The theoretical consequences of this correspondence are of fundamental importance because they
prompt the second axiom of gnostics, the **composition law** for uncertain data^{[6]}. This motivation is
strong because it is derived from the energy-momentum conservation law of relativistic physics.
This composition for uncertain data is necessary to ensure that composed data are consistently
mapped onto the composed physical objects.

The correspondence between gnostics and relativistic mechanics might seem far fetched, but only
at first sight. A correspondence has existed for centuries between classical (Newtonian) mechanics
and the main characteristics of uncertainty that are used in statistics: the arithmetic mean of
data corresponds to the center of mass of a system of (Newtonian) particles, variance of data
corresponds to the kinetic energy of the particles and covariances correspond to particles'
momenta. Under these circumstances, the additive composition law used in statistics for both data
and the first and second statistical momenta can be viewed as having been based on the composition
law of Newtonian mechanics. This correspondence did not come about by chance: to fit the assumed
(elliptical) orbits of the planets to the observations of their actual positions, it was
**natural** to minimize errors expressed in terms of the energy and momenta of the deviations of
the
theoretical orbits from the observed points. Let us be consistent and also accept the adjective
``natural'' for the gnostic axioms because they not only conform to the nature of data but also
lead to such unexpected consequences as entropy and information changes caused by uncertainty and
their strong correspondence with the (experimentally verified) relativistic mechanics.

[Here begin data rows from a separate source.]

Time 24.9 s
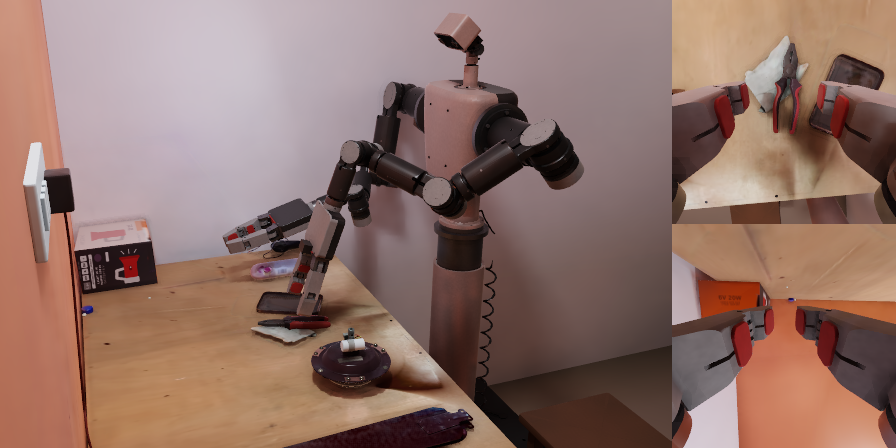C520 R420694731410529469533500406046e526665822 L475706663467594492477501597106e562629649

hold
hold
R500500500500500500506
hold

These and other theoretical consequences of the two gnostic axioms lead to results which can be summarized in the following way:

- Using the formulae and procedures of mathematical gnostics maximizes the information quality of results.
- Probability and entropy as measures of uncertainty are
**results**of the gnostic theory and are applicable even for individual data. This frees gnostic methods from the necessity of using a priori models of data. - The variational features of the Ideal Gnostic Cycle show that a close correspondence exist between thermodynamics and information processes.
- A second order partial differential equation which describes the conversion of the information conveyed by an individual datum into its entropy (during quantification) and back into information (during estimation) is proved. The old and well-known idea of `Maxwell's demon' thus obtains a precise mathematical form.
- The impossibility of the estimation process to completely remove the uncertainty introduced during quantification can be interpreted as a parallel to the Second Law of Thermodynamics: a machine which generates information cannot exist and the mining of information from uncertain data is irreversible process.
- The Lorentz-invariant isomorphism of the quantification process with an operation of relativistic mechanics demonstrates the integrity of the idea that information is as much of a dimension of natural processes as space and time coordinates.
- The natural, inherent robustness of gnostic characteristics of data uncertainty is proved: they provide a choice between robustness with respect to outlying or to inlying data (emphasis on either central or peripheral data).
- A close connection between entropy and information content and the probability distribution
of an
**individual**datum is proved. - A demonstration that in the case of a very weak uncertainty (nearly precise data) the gnostic characteristics of uncertainty approach the statistical ones. In other words: the basic statistical formulae provide the same results as those obtained from gnostics in the case of ``good'' data. However, in the case of ``bad'' data, gnostic formulae should be used so as to minimize the uncertainty.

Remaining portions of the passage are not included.